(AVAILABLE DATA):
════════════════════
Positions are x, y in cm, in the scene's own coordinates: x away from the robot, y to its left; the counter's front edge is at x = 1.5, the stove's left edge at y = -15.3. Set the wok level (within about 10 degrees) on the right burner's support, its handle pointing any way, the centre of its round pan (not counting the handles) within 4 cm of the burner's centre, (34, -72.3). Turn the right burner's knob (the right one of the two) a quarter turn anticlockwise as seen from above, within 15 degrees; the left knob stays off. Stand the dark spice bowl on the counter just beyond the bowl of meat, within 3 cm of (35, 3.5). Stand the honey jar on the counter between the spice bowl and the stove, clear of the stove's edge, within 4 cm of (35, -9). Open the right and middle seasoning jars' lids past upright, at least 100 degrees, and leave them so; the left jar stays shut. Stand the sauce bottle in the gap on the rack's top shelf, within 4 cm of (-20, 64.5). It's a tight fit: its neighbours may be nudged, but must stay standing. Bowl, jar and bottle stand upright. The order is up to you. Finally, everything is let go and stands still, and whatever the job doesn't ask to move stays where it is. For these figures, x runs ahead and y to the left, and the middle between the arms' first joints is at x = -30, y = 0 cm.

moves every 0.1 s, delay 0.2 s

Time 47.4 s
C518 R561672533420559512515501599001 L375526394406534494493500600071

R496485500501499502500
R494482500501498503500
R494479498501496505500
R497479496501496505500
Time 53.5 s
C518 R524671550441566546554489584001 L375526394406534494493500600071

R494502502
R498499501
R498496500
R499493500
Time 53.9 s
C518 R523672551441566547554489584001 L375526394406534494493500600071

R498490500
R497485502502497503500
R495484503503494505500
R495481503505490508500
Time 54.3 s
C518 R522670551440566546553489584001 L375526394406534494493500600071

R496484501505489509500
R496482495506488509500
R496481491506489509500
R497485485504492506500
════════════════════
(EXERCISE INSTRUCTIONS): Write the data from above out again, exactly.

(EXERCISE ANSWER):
Positions are x, y in cm, in the scene's own coordinates: x away from the robot, y to its left; the counter's front edge is at x = 1.5, the stove's left edge at y = -15.3. Set the wok level (within about 10 degrees) on the right burner's support, its handle pointing any way, the centre of its round pan (not counting the handles) within 4 cm of the burner's centre, (34, -72.3). Turn the right burner's knob (the right one of the two) a quarter turn anticlockwise as seen from above, within 15 degrees; the left knob stays off. Stand the dark spice bowl on the counter just beyond the bowl of meat, within 3 cm of (35, 3.5). Stand the honey jar on the counter between the spice bowl and the stove, clear of the stove's edge, within 4 cm of (35, -9). Open the right and middle seasoning jars' lids past upright, at least 100 degrees, and leave them so; the left jar stays shut. Stand the sauce bottle in the gap on the rack's top shelf, within 4 cm of (-20, 64.5). It's a tight fit: its neighbours may be nudged, but must stay standing. Bowl, jar and bottle stand upright. The order is up to you. Finally, everything is let go and stands still, and whatever the job doesn't ask to move stays where it is. For these figures, x runs ahead and y to the left, and the middle between the arms' first joints is at x = -30, y = 0 cm.

moves every 0.1 s, delay 0.2 s

Time 47.4 s
C518 R561672533420559512515501599001 L375526394406534494493500600071

R496485500501499502500
R494482500501498503500
R494479498501496505500
R497479496501496505500
Time 53.5 s
C518 R524671550441566546554489584001 L375526394406534494493500600071

R494502502
R498499501
R498496500
R499493500
Time 53.9 s
C518 R523672551441566547554489584001 L375526394406534494493500600071

R498490500
R497485502502497503500
R495484503503494505500
R495481503505490508500
Time 54.3 s
C518 R522670551440566546553489584001 L375526394406534494493500600071

R496484501505489509500
R496482495506488509500
R496481491506489509500
R497485485504492506500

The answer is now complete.